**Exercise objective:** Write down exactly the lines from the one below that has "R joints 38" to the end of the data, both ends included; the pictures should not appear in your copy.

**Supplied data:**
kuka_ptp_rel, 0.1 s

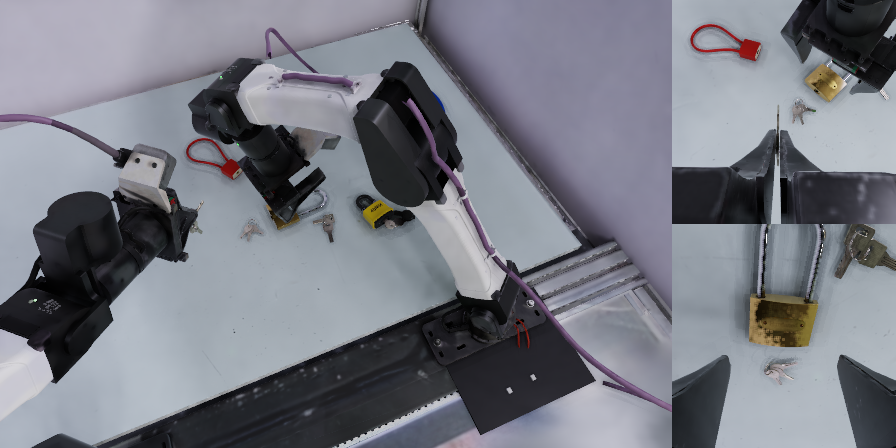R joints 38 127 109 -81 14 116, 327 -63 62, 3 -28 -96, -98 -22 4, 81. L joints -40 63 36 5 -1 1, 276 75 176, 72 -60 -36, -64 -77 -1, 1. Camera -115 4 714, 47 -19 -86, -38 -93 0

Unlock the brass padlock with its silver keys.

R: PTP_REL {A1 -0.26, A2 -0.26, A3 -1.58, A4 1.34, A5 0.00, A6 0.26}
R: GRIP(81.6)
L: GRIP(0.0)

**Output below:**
R joints 38 127 109 -81 14 116, 327 -63 62, 3 -28 -96, -98 -22 4, 81. L joints -40 63 36 5 -1 1, 276 75 176, 72 -60 -36, -64 -77 -1, 1. Camera -115 4 714, 47 -19 -86, -38 -93 0

Unlock the brass padlock with its silver keys.

R: PTP_REL {A1 -0.26, A2 -0.26, A3 -1.58, A4 1.34, A5 0.00, A6 0.26}
R: GRIP(81.6)
L: GRIP(0.0)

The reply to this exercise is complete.